“La Regione Toscana, dopo aver svolto una serie di incontri con le associazioni dei malati di sclerosi multipla e con le Università di Firenze, Pisa e Siena ha deciso di partecipare all’attività di ricerca avviata a livello nazionale e ha deciso di affiancare anche una propria sperimentazione nei tre ospedali universitari”. Lo ha detto l’assessore alla Sanità, Daniela Scaramuccia, rispondendo a un’interrogazione del consigliere Nicola Danti (Pd), che chiedeva notizie circa “la partecipazione della Regione Toscana all’attività di ricerca finalizzata alla validazione delle pratiche chirurgiche per la cura dell’insufficienza venosa cronica cerebro-spinale quali interventi nella cura della sclerosi multipla”. L’intervento chirurgico, che consiste in un intervento di angioplastica alle arterie giugulare e spinale, è stato messo a punto dal professor Paolo Zamboni del centro malattie vascolari dell’Università di Ferrara e dal dottor Fabrizio Salvi, neurologo dell’ospedale Bellaria di Bologna.
“L’intervento chirurgico – ha ricordato l’assessore – non sostiusce al momento la terapia farmacologica che agisce a livello neurologico e i numeri dei pazienti operati è per ora non sufficiente a dirci se questa sia la soluzione per dare risposta a questa grave patologia, anche se sembrano esserci benifici in circa il 50% dei casi”. La Regione Toscana, sul cui territorio si registrano 3.000 casi di sclerosi multipla, ha perciò deciso di aderire alla ricerca avviata a livello nazionale e, contemporaneamente, ha deciso di avviare una sperimentazione a Careggi, dove saranno seguiti 300 casi, a Pisa (100 casi) e a Siena (60 casi). “E’ bene che la Regione si sia inserita nel lavoro che viene svolto a livello nazionale ed è positivo che abbia deciso di avviare una propria sperimentazione”, ha replicato Danti, che ha sottolineato la necessità di “fare rete” con altre realtà territoriali impegnate nella battaglia contro questa malattia devastante, come ad esempio l’Emilia Romagna e le Marche.

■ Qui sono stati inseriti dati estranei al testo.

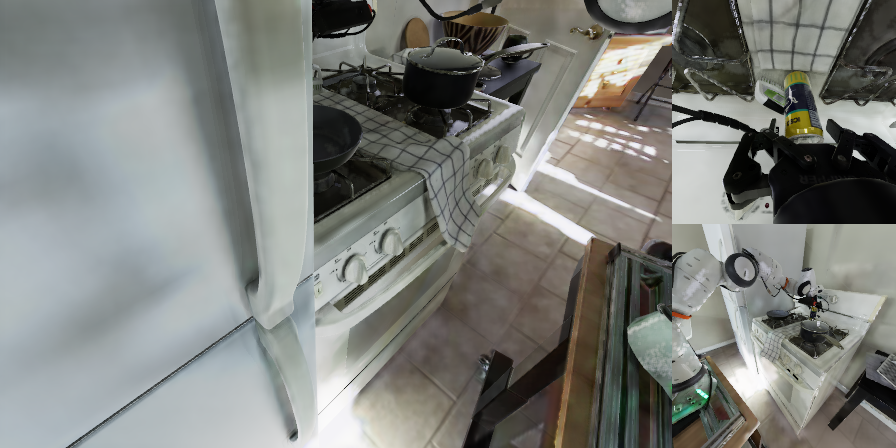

“Le cure farmacologiche – ha detto – hanno impatti pesantissimi sui pazienti e richiedono di sostenere costi altissimi. E’ doveroso verificare cure alternative, con protocolli di rigore scientifico indiscutibile, perché è giusto, senza dare false speranze, cercare di dare risposte concrete ai malati e alle loro famiglie”. (lm)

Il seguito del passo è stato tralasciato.